From a certain point of view at least.
“Your Enclave is broken and destroyed. There won’t be anymore Primuses from you to feed on,” Nix said.
“There will always be people to feed on,” Dolon said. “Do you know how stupid you all are? Look at these Imperials. Their war has been lost for years and they still think they had authority and power. I will never lack for people who will crave what I can offer them.”
“Sure, people will always be stupid, but you’re missing a few things there,” Nix said.
“Enlighten me then, that would provide some meaning to your life before I take it.”
“Well, first, you’re a people too, so you’re not exempt from being just as stupid as the rest of us,” Nix said. “And second there’s not just one way to be smart. We can be incredibly stupid and incredibly brilliant at the same time.

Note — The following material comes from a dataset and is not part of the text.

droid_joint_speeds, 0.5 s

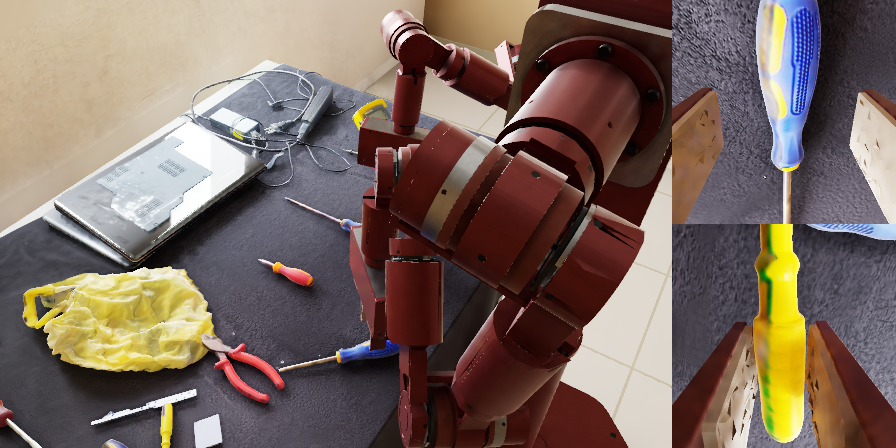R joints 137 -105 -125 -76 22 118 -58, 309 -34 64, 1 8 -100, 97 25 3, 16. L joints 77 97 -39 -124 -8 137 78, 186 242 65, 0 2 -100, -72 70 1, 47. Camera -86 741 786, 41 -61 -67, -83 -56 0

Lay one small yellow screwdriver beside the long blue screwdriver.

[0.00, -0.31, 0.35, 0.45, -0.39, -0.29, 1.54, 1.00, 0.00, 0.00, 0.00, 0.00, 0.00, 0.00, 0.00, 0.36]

Brilliant enough in fact to get rid of nuisances like you.”
Dolon laugh and hammered Nix back three paces with his renewed assault. Bit of his attack bled past her defenses and she felt it tearing away of her connection to her body. Her connection to the Force was strong and old, as much a part of her as anything else, and his assault was still almost enough to overwhelm it.
She was in danger, and could feel the Force warning her of the peril the future held, but it was still with her.
“You’re…you’re going to have to try harder than that,” Nix said through gritted teeth as she dropped to one knee and used both hands to hold her lightsaber in front of her.
“Oh? Do you think I can’t?” Dolon said and a blast of immeasurable power battered her for a moment before two other people were at her side.
“She’s right. You don’t have what it takes to win this battle,” Kelda said.
“It’s why he kept his underlings so weak,” Ravas said. “He’s always been afraid of a having to put up a real fight.”
Dolon’s yell wasn’t in the same solar system as coherency, but it did signal a change in the battle.
Despite Kelda and Ravas’ help, Nix felt herself being torn from her body again, her defenses all but useless against Dolon’s assault.
Behind Dolon, the last of the Elders collapsed, their defenses shredding and allowing the Death Shadows to take them unfettered as Dolon drained their strength away to power his mad gambit.
“Nothing will save you now!” His eyes blazed with crimson lightning and his voice boomed as large as the Star Destroyer.
“Forget about someone did you?” Ayli asked and dropped a metric ton of power conduits onto Dolon. Live power conduits which she’d been gathering while Nix served as the perfect distraction.
The ship’s generator fed as much power into the main lines as was called for and so a very natural torrent of energy seared through Dolon, bright and hot enough to make his bones glow.
But that wasn’t enough to end him.
Charred and battered, Dolon screamed and hurled the power cabling away in an explosive blast. With a crack of thunder he turned to Ayli and caught her in a Force grab and began choking the life from her with the power of sheer malice.
No attack they could make was going to be enough to kill him.
So Nix turned to something that could make the sort of attack she never could.
Opening herself to the Force, she reached out the nearest Death Shadow and called it to herself.
It was a void whose existence was defined only by retribution. It wanted to destroy everything that was connected to its existence and after long centuries there was only one person left who fit that bill.
Reaching out her hand, Nix offered it what it needed, and it flowed into her.
She could hold it. Not even for a moment. Its natural was to destroy and her desire was not to be destroyed.
But more came.
And she welcomed them all.
Not into herself.
She welcomed them into the light.
Of her saber.
Dolon turned almost in time. His rage had blinded him for just long enough but he almost turned quickly enough to see what she was doing.
Even had he done so though, he couldn’t have stopped her.
With an arcing swing she brought her blade which held the Death Shadows within it down, through Dolon’s defenses, through his body, and through the core of his spirit.
And the Death Shadows feasted at last.